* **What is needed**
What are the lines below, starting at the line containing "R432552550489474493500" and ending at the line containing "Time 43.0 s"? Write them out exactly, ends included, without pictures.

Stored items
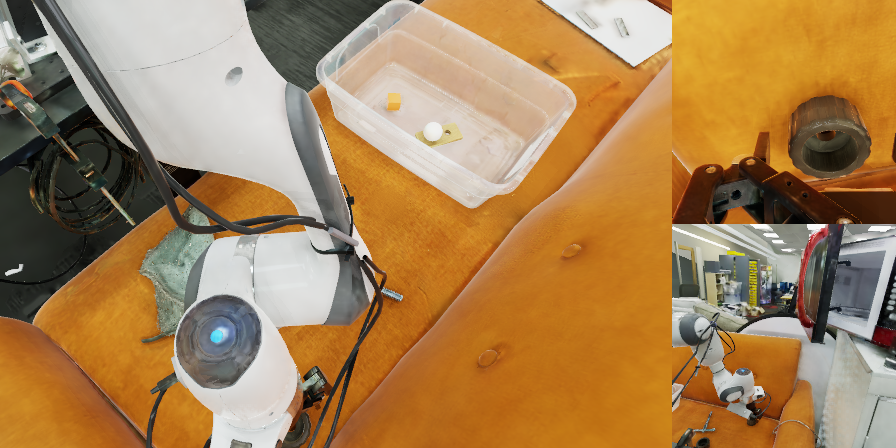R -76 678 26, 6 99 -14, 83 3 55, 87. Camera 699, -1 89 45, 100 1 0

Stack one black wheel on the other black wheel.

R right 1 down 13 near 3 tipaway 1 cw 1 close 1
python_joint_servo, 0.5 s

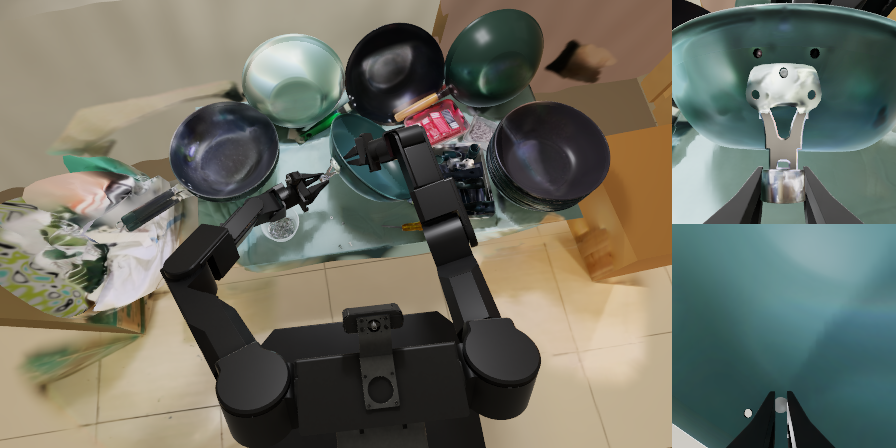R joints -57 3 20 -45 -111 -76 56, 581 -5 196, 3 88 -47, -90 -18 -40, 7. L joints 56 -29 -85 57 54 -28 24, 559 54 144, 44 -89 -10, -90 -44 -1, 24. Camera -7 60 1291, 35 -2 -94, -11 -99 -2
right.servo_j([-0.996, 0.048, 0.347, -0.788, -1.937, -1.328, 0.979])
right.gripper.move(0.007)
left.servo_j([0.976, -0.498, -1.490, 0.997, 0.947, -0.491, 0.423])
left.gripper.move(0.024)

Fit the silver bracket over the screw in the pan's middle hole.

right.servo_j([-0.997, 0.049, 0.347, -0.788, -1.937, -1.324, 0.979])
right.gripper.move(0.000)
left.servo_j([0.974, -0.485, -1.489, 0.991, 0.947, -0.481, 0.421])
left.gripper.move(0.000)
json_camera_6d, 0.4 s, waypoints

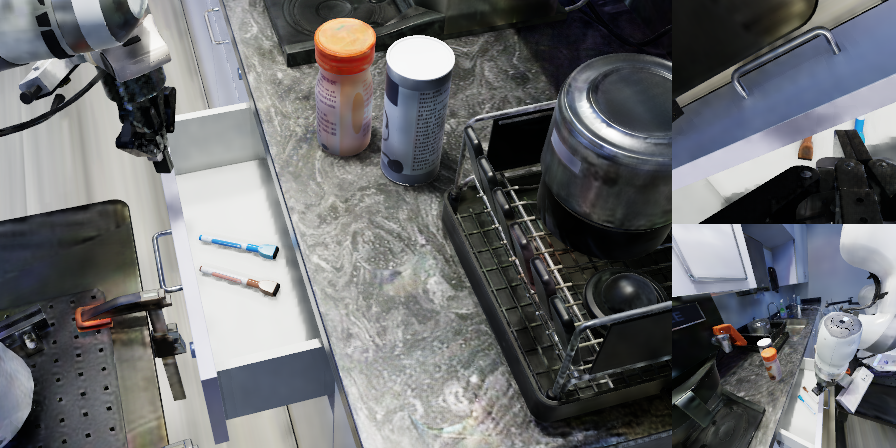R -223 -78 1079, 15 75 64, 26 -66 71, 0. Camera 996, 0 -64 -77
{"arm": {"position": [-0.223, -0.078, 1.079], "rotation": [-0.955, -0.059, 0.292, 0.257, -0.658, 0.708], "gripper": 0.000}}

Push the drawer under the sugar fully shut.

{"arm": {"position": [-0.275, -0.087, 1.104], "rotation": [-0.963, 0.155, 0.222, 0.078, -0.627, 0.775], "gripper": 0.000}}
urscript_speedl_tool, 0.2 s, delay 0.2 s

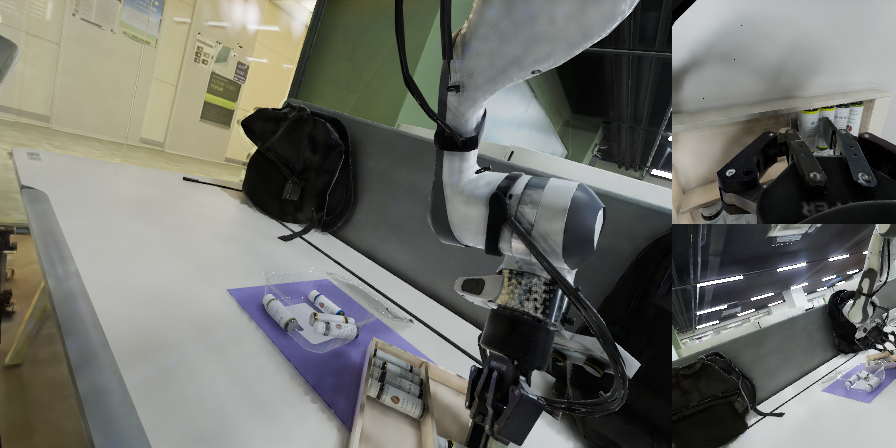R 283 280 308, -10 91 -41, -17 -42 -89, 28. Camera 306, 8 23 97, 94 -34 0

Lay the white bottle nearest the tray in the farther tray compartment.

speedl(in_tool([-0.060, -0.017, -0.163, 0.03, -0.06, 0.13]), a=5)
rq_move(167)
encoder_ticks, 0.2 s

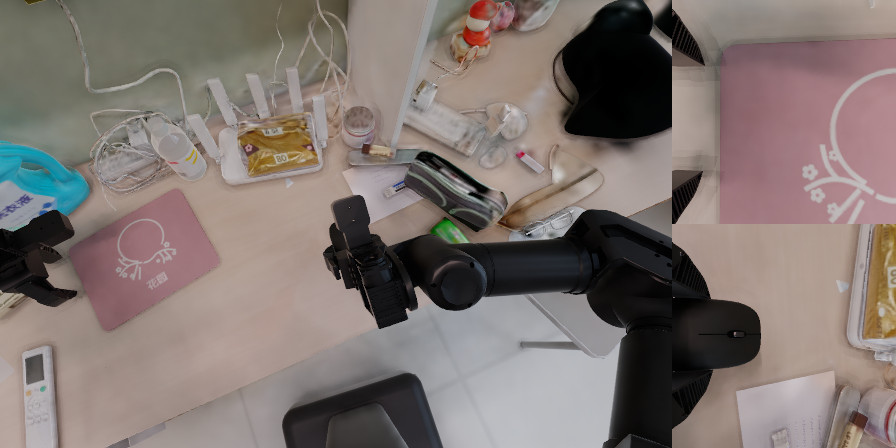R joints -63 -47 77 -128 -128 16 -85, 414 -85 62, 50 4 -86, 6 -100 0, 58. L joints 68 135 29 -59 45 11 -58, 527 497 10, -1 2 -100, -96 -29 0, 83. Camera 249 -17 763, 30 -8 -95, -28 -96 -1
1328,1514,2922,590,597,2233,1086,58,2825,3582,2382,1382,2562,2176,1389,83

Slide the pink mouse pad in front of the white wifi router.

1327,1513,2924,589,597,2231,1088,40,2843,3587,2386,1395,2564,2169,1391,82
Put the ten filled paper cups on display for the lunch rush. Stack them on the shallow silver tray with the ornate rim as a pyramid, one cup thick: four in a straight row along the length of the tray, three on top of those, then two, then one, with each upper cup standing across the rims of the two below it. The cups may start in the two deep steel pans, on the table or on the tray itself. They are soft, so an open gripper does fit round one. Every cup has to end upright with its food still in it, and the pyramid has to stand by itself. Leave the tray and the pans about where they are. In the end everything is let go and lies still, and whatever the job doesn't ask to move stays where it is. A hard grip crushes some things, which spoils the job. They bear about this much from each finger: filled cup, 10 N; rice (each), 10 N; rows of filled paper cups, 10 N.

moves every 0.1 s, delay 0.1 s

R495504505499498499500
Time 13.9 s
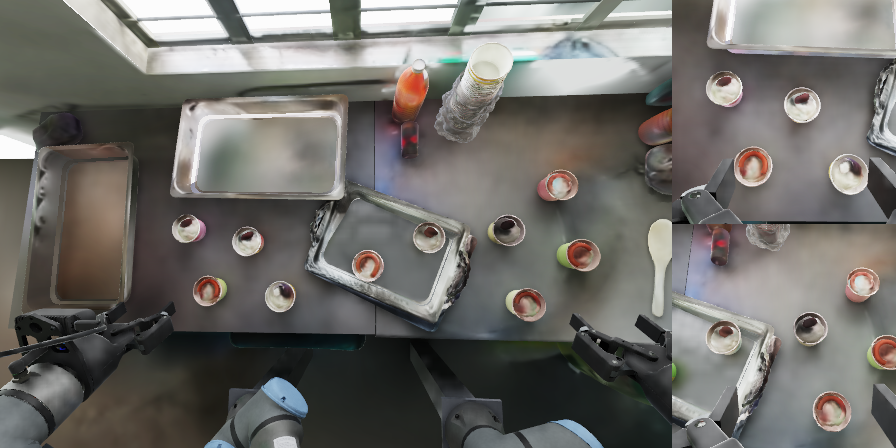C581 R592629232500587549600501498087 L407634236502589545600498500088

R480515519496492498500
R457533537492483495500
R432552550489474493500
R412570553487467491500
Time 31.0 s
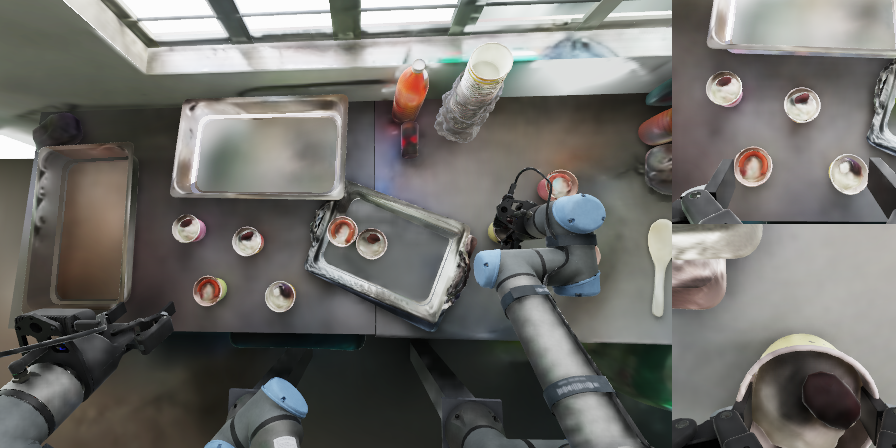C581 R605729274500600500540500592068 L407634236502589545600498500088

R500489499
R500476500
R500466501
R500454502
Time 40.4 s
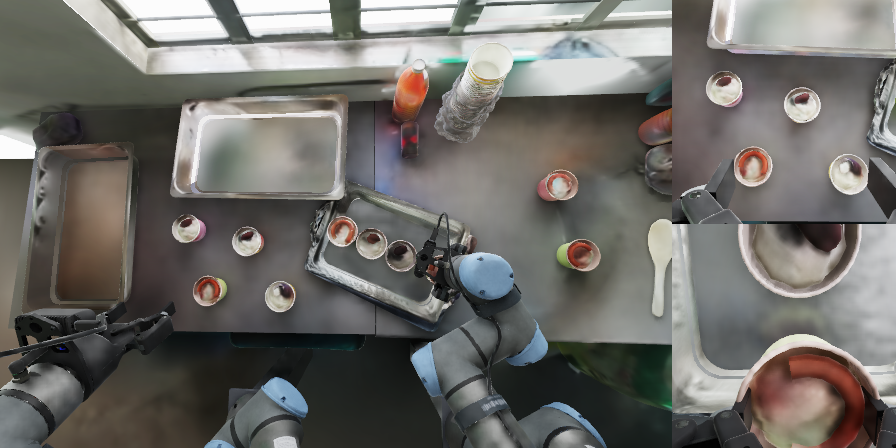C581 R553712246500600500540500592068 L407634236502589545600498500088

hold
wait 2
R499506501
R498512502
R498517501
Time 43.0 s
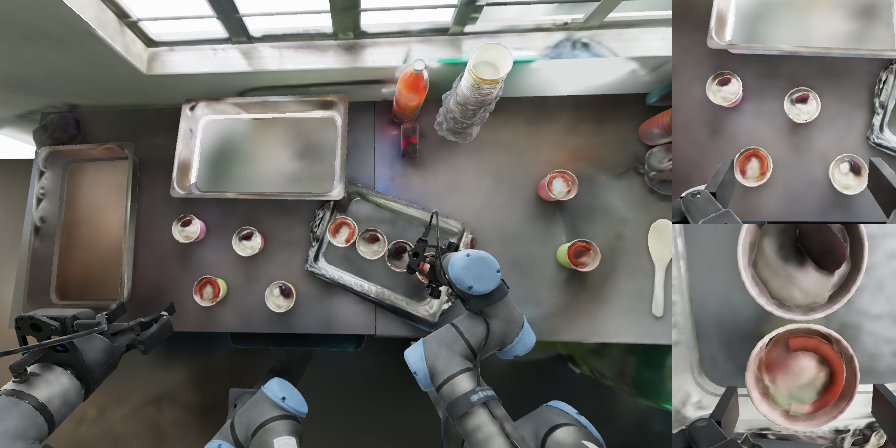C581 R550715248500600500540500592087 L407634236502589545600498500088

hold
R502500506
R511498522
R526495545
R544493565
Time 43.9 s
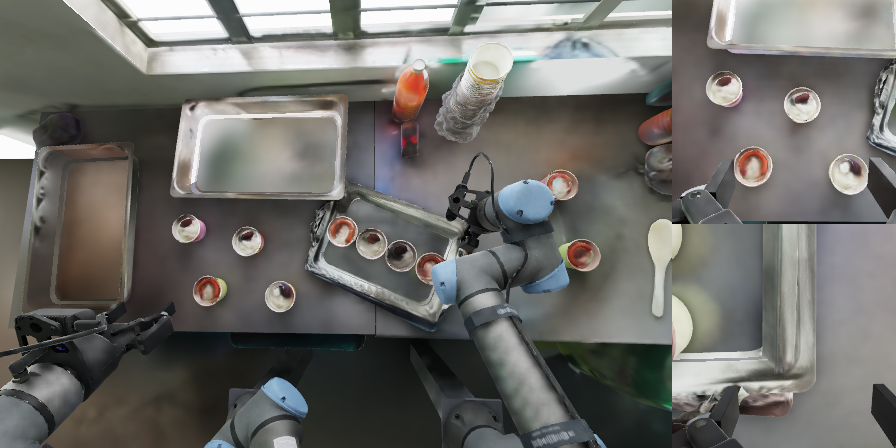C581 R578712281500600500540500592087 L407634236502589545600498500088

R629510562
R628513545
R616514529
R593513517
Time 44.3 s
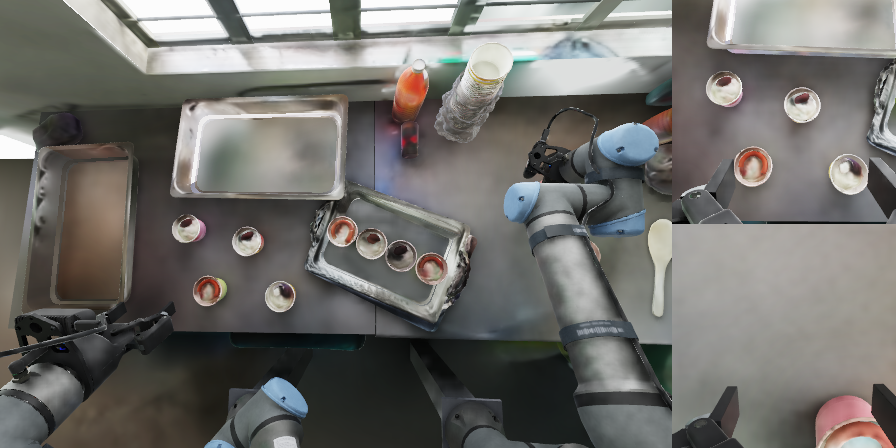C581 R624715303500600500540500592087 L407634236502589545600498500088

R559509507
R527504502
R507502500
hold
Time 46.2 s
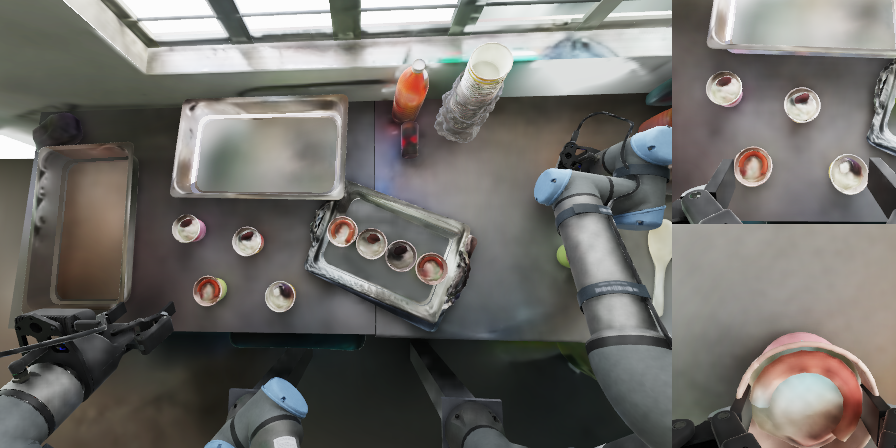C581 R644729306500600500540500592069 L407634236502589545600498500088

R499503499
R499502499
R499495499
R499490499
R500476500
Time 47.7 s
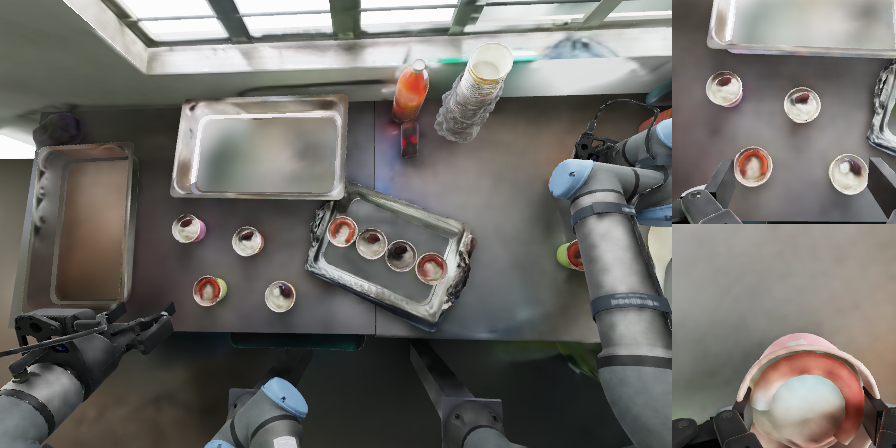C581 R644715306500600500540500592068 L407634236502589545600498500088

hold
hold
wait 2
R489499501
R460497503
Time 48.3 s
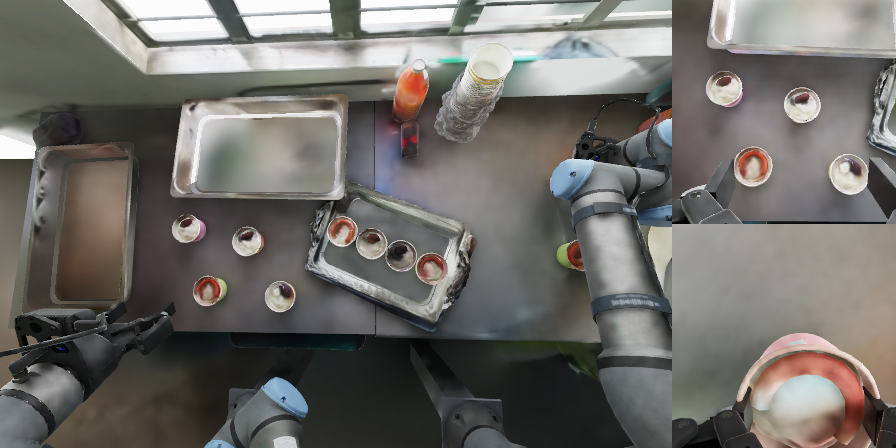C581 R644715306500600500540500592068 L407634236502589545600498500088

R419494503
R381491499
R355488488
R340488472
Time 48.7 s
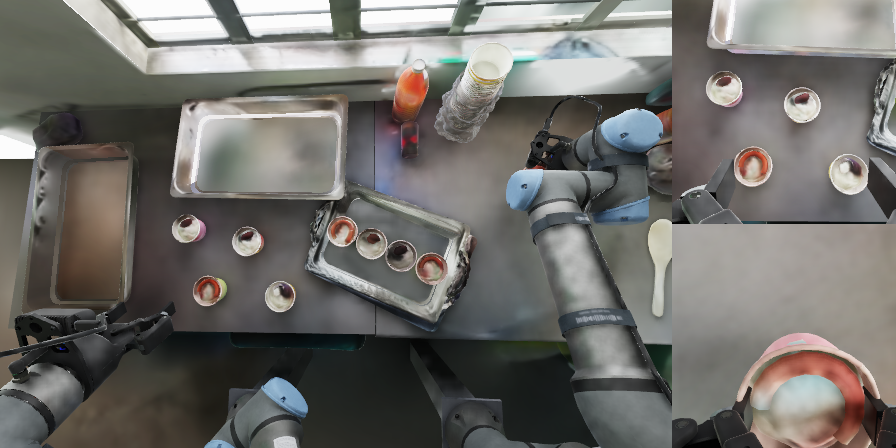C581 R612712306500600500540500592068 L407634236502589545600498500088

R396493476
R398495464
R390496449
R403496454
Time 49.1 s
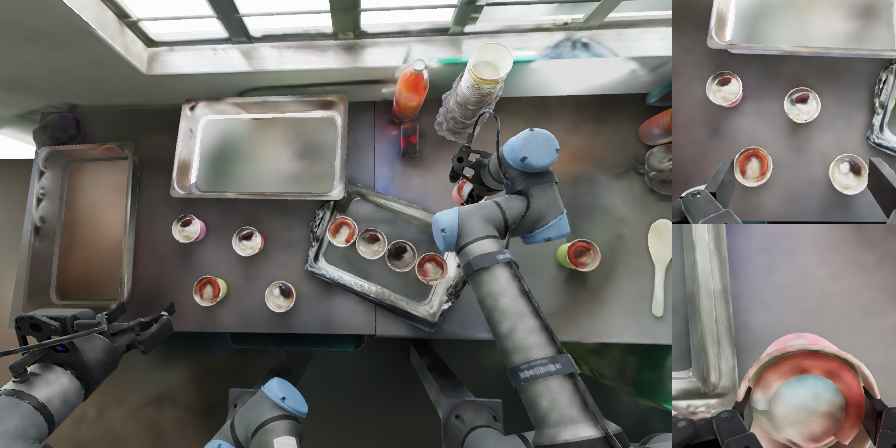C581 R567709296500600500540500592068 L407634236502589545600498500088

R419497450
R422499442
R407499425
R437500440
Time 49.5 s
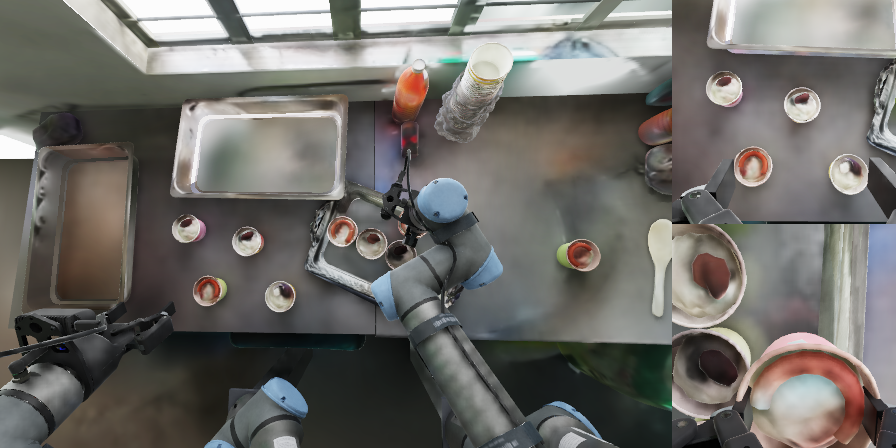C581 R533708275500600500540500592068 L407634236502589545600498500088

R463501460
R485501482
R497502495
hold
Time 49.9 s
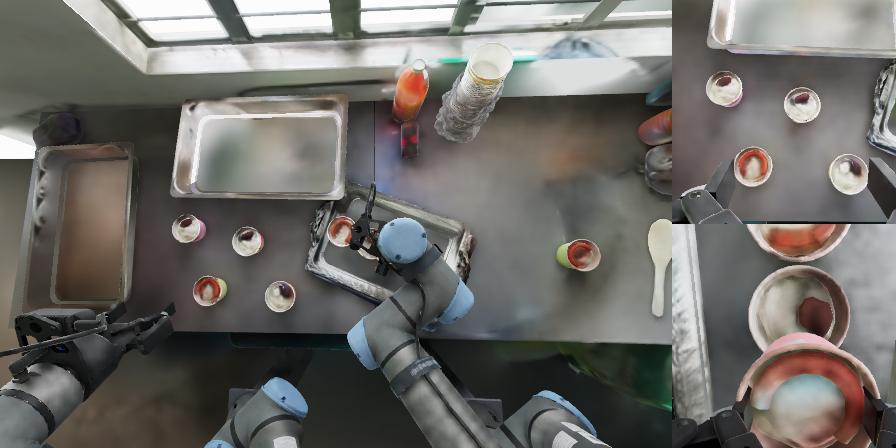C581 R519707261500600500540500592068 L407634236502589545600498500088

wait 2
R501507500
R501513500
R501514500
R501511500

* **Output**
R432552550489474493500
R412570553487467491500
Time 31.0 s
C581 R605729274500600500540500592068 L407634236502589545600498500088

R500489499
R500476500
R500466501
R500454502
Time 40.4 s
C581 R553712246500600500540500592068 L407634236502589545600498500088

hold
wait 2
R499506501
R498512502
R498517501
Time 43.0 s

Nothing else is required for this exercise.